JoiningTheDotsUp · 26/04/2019 11:54

Interesting. He's definitely not moody or grumpy, unlike me (often because of all the crap I 'pick up'). He is very spontaneous, excellent in a crisis and creative. But he does struggle to focus and can be impatient. His focus has definitely improved with the meds.

Maybe he is just a messy person. I thought ADHD might have a part to play, but maybe not. So the 'forgetting to put things away' isn't an ADHD trait?

I hear you about the lost keys, except it's me and not DH! It's a family joke and the DC automatically hand me my phone/keys now if they see them lying around as they are so often asked to look for them.

OP posts:
JoiningTheDotsUp · 26/04/2019 12:02

Sorry notDaisy, I missed your post, got distracted while writing my reply.

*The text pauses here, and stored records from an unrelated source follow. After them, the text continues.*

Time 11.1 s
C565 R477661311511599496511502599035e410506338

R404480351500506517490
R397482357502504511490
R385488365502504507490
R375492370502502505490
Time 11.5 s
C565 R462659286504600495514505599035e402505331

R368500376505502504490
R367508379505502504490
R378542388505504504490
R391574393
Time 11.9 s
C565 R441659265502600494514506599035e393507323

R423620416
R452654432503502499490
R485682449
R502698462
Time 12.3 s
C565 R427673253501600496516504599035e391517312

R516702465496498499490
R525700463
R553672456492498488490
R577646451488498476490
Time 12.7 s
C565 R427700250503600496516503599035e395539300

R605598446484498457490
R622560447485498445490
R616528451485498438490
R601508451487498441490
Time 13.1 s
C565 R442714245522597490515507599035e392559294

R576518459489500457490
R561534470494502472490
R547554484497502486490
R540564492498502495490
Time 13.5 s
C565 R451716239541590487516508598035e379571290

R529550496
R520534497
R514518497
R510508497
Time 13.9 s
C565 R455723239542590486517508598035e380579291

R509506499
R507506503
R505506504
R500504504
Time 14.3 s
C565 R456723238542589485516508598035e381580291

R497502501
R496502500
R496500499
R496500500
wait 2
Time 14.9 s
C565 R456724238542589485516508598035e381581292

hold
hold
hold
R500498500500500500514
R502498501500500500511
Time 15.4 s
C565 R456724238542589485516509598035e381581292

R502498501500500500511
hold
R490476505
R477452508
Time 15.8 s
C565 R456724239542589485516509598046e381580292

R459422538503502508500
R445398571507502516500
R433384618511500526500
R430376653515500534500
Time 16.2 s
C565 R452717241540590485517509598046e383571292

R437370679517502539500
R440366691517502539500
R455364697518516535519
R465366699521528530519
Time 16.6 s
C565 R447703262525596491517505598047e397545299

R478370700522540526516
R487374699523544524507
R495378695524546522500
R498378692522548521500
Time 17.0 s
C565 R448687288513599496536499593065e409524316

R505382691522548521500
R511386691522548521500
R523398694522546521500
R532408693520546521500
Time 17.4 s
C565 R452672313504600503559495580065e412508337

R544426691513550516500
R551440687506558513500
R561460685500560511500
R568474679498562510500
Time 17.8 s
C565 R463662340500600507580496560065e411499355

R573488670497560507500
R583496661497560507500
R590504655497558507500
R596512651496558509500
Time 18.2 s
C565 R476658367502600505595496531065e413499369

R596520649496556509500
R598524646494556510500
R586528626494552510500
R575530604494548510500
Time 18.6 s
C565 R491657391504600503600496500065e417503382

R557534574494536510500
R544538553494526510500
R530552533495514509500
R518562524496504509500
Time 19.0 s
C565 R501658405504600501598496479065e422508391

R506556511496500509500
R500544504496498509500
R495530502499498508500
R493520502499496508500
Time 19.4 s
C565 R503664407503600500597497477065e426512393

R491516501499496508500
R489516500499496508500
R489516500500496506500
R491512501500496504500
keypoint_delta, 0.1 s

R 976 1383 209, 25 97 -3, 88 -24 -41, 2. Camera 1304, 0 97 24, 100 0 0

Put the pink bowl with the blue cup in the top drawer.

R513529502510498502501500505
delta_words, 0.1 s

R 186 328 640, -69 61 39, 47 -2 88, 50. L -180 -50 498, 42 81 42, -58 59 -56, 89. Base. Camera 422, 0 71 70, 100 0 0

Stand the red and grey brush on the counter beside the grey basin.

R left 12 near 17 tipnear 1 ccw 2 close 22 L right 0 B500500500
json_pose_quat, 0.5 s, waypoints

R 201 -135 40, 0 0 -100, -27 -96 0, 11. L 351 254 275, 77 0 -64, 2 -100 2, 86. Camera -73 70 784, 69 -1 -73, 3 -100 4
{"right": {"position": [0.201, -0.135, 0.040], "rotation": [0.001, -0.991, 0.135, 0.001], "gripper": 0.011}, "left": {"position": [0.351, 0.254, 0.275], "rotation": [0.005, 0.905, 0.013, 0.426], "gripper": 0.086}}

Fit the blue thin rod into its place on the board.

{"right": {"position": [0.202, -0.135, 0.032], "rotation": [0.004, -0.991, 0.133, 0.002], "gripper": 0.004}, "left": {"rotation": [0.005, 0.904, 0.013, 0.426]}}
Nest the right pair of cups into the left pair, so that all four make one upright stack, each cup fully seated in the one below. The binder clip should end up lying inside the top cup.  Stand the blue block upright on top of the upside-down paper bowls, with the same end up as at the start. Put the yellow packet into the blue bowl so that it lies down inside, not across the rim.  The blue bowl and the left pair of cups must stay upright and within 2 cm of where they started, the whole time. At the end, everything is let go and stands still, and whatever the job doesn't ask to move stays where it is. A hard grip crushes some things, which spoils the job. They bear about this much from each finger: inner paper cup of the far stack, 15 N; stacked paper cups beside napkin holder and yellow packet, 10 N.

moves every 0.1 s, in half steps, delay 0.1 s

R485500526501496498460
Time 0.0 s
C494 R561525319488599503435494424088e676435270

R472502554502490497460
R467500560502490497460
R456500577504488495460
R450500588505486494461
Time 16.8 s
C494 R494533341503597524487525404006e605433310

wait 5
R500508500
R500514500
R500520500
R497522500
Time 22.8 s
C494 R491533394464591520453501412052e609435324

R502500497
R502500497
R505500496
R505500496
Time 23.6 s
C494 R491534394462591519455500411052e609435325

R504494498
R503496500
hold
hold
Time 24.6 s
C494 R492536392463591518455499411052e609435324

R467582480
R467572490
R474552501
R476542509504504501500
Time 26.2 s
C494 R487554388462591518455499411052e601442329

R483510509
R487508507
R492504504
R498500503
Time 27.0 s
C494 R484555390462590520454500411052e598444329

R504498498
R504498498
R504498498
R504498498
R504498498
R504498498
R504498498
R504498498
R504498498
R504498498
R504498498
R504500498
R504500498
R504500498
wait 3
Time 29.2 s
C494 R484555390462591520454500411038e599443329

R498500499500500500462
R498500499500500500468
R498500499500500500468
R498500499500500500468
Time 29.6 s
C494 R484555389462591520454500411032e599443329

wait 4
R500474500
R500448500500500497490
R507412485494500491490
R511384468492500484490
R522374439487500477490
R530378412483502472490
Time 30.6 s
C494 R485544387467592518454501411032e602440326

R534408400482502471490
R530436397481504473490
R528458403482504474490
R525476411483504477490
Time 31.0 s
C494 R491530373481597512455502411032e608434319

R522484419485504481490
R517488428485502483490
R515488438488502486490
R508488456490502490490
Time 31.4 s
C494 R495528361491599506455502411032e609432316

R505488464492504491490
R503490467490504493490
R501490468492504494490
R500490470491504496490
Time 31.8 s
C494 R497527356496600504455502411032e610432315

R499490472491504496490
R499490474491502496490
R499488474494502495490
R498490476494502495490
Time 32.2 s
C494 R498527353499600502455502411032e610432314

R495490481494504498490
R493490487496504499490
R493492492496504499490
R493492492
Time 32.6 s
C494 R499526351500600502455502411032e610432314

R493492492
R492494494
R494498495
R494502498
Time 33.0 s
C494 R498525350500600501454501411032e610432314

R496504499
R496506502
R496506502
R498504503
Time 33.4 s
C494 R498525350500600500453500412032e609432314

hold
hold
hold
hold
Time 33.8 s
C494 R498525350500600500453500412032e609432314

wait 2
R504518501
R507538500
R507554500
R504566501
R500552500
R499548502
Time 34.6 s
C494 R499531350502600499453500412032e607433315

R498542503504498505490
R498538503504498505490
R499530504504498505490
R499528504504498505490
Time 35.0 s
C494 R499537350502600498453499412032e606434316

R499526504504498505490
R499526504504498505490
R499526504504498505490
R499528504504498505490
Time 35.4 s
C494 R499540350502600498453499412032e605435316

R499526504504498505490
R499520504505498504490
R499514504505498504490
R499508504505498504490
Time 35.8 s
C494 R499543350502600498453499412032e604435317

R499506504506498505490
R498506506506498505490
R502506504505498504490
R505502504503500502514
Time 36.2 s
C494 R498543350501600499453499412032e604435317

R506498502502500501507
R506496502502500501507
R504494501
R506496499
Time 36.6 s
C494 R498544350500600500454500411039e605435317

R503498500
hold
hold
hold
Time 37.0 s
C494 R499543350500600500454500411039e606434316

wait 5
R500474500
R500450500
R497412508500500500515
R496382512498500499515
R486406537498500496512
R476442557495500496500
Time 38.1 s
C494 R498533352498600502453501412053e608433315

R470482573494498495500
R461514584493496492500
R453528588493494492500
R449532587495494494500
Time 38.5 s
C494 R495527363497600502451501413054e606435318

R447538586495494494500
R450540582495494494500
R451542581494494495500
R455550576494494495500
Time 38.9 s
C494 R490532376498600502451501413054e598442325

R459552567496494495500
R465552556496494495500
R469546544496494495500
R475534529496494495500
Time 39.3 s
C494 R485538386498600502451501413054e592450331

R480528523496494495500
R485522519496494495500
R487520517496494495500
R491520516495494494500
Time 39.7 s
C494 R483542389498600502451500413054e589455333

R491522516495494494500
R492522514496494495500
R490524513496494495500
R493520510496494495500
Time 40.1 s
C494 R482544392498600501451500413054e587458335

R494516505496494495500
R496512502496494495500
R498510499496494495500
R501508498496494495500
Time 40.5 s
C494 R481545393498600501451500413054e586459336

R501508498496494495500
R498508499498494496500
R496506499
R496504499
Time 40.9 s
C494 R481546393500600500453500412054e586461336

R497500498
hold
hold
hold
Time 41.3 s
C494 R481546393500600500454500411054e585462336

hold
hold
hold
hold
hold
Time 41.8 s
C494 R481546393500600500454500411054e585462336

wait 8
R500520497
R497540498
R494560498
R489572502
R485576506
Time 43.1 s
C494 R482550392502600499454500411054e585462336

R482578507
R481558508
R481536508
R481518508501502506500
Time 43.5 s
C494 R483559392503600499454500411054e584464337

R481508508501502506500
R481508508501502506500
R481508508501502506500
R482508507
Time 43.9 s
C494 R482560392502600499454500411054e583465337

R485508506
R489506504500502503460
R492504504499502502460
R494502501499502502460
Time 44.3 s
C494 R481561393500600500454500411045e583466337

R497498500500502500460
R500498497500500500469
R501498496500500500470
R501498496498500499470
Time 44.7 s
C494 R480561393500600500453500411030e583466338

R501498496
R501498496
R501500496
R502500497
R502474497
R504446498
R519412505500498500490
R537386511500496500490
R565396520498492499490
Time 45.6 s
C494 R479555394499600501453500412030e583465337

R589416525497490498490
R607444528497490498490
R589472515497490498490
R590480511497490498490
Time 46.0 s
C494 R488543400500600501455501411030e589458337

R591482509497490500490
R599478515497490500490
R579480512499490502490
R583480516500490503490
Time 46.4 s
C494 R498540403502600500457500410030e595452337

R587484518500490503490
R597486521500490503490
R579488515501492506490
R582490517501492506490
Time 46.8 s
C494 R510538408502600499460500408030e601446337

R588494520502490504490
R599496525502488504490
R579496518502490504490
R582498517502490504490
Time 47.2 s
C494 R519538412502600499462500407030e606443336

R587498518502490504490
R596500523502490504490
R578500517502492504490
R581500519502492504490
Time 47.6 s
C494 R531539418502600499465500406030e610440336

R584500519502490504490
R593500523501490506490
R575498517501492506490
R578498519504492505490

It was DH that suggested ADHD after he read an article and it fitted his behaviour at school and growing up. He got a private assessment as it would have been a 2yr wait otherwise.

The suggestions are all things I've have tried in the past but they have all failed (with the exception of the place for keys etc - that just doesn't work for me as I'm too forgetful), but maybe now he is on the meds it may be worth another shot. Half the problem is that i also find it quite hard to stick at things (we are both great at ideas but rubbish at doing anything about them), so it's an enormous effort for me too and I feel like I'm doing all the work.

OP posts:
DontCallMeDaisy · 26/04/2019 14:43

I would say forgetting to put things away is most dedfinitely an ADHD trait.

Obviously, some people don't experience that but I do, I'm too distracted and engrossed and always rushing.

My DP is very messy too which doesnt help, we'lstart new organisation things and forget about them and not follow through.

Some of this must be a personality issue though - he must be happy with the chaos to an extent? But he's also an adult and you shouldnt have to clear up after him. Now he's diagnosed there's even less of an excuse - there's no reason for him not to pull his weight and adapt/implement systems to help him with things he finds difficult.

Would you feel comfortable telling him you dont want to become his parent which you are in danger of doing if he doesn't try to change some of the things that make life difficult?

There are plenty of articles online that you xould point him to that talk about the danger of an adhd spouse being over burdened and marriages failing as a result. Would that inspire him?

JoiningTheDotsUp · 26/04/2019 15:02

Not sure how he'd take me telling him I'm feeling like the parent, I suspect he'll say he feels the same as he does all the cooking - it's something he enjoys and gives him an excuse to hide away in the kitchen and potter. However he won't meal plan so ends up buying food everyday and binning lots which is expensive. I shop for the basics (otherwise we would run out) but if I buy anything else it gets ignored. Lots of other issues as a result too. (I've given up trying to contribute to the meals for my own sanity, although it's actually very nice to have some take the mental load for deciding what to have for supper.)
I guess the issue is how to get his buy in and get him to stick to it without sounding like his mother.
I'll take a look online at the articles, thank you.

OP posts:
JoiningTheDotsUp · 26/04/2019 15:04

Did anyone try relationship counselling and did it help? I'm thinking this might be the way to go. Would I need to find someone with ADHD experience? Would Relate help?